Artigos Os cartórios na era digital

Os cartórios na era digital

Ivanildo Figueiredo

Algumas pessoas afirmam que cartório é uma herança colonial, que só existem no Brasil e em Portugal. A mídia e setores do governo insistem na tecla e repetem o mantra de que cartório é sinônimo de burocracia, que deveriam ser extintos, seus serviços incorporados a outros órgãos públicos, e ninguém ia sentir falta.

Ora, se nós habitássemos um país das maravilhas, um mundo de conto de fadas, em que todas as pessoas fossem honestas, civilizadas e bem intencionadas, a sociedade seria perfeita, e não seria necessário sequer existir Estado, leis, polícia e poder judiciário, para garantia da paz social. No contexto de uma sociedade imperfeita e desigual, os cartórios exercem a função de conferir validade jurídica aos documentos privados, aos atos particulares, das empresas e pessoas, com a finalidade principal de garantir a eficácia e produção de efeitos legais desses documentos, evitando litígios e conflitos que, inevitavelmente, iriam terminar nos tribunais. A função do cartório na sociedade contemporânea é “vender” segurança jurídica, a um preço relativamente baixo diante dos benefícios que proporciona.
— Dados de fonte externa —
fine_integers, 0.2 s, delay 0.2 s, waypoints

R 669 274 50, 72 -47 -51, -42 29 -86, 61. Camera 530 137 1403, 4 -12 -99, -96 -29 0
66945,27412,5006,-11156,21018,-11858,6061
            O índice de litigiosidade no Brasil é muito caro e elevado: segundo dados do Conselho Nacional de Justiça (CNJ), tramitam, hoje, no poder judiciário, cerca de 100 milhões de processos, na incrível proporção de um processo para cada dois habitantes. Desses processos, mais de 40 % são contra o Governo (União, Estados e Municípios), outros 40 % são contra bancos e concessionárias de serviços públicos, e menos de 20 % referem-se a questões entre particulares. Esses números demonstram que o sistema cartorial no Brasil funciona como um eficiente mecanismo de prevenção de conflitos entre particulares, do mesmo modo e com os mesmos procedimentos adotados na França, na Alemanha, na Itália, no Japão, e mais recentemente na China e na Rússia, após a queda do bloco econômico socialista. Apenas os países da common law, como Estados Unidos, Inglaterra e Austrália, não seguem o sistema cartorial latino, de origem romanista, mas algumas de suas funções, como de registro civil e de imóveis, são exercidas pelo próprio poder público diretamente.        
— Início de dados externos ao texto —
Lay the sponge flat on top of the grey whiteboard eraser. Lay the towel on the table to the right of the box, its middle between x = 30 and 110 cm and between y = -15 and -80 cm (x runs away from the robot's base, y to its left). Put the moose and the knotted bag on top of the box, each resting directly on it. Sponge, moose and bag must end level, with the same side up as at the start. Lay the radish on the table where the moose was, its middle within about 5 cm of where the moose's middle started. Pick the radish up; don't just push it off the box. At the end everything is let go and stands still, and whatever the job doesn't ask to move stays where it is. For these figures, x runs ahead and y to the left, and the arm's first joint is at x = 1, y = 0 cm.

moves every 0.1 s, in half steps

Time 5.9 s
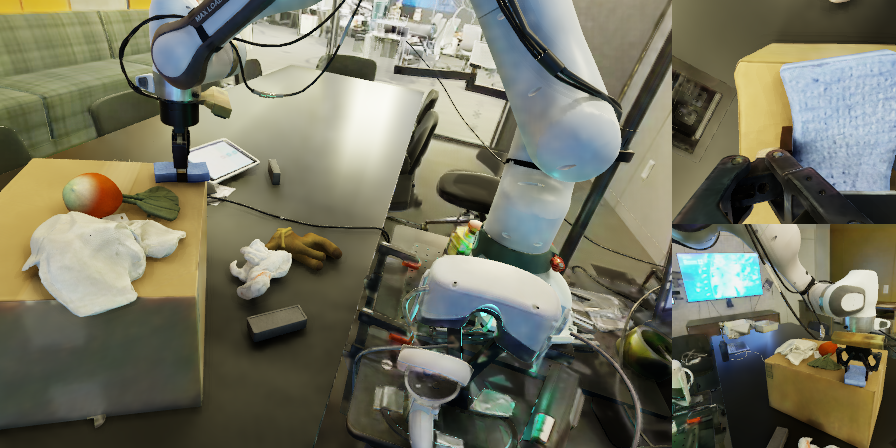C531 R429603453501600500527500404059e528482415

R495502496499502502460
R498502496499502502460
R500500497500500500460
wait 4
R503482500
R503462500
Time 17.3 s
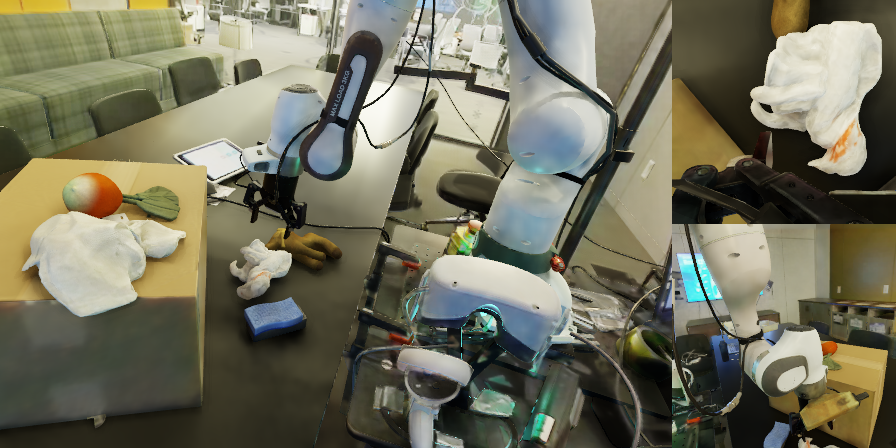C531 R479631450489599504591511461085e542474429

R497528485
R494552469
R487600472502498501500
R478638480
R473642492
            Muitas das críticas sempre dirigidas contra os cartórios - várias delas procedentes-, questionam o caráter de serem hereditários, passando de pais para filhos, e que essa circunstância gera uma acomodação e falta de eficiência. Contudo, dois fatos relevantes provocaram autêntica revolução nas atividades dos cartórios, com uma nova perspectiva de avaliação pela sociedade: o primeiro, a extinção da sucessão familiar, e a investidura de profissionais aprovados em disputados concursos públicos, a partir da Constituição de 1988, o que implicou em maior especialização jurídica e no constante aperfeiçoamento dos serviços; o segundo fato resultou da revolução tecnológica da informática, em que a automatização da atividade veio a permitir não apenas maior agilidade na execução dos atos notariais e registrais, mas, principalmente, aumentou o grau de segurança e de confiabilidade desses atos.

            A partir de normas e procedimentos de controle emanados do CNJ e dos Tribunais de Justiça dos Estados, como entes delegantes e fiscalizadores, todos os atos dos cartórios podem ser acompanhados e conferidos através da Internet. A implantação do selo digital de controle permite que escrituras, procurações públicas e registros, com garantia de autenticidade das partes e da ordem cronológica do ato, sejam realizados em formato eletrônico. Dentro em breve, todos os atos cartoriais serão celebrados pela Internet, sem necessidade das pessoas irem ao cartório, em revolução similar à que ocorreu com a automação bancária.

            As centrais eletrônicas de transparência dos cartórios brasileiros (www.cnj.jus.br), de informações sobre procurações, escrituras e testamentos em qualquer tabelionato de notas (www.censec.org.br), de consulta à indisponibilidade de bens (www.indisponibilidade.org.br) e da autenticidade dos atos celebrados nos cartórios em Pernambuco (www.tjpe.jus.br/selodigital), são recursos que inseriram os cartórios, definitivamente, na era digital. Esses sistemas informáticos estão restaurando a respeitabilidade técnica e a importância da função dos cartórios de conferir segurança jurídica aos atos e documentos das pessoas e empresas, agora com muito maior eficiência e agilidade. Revista Algomais.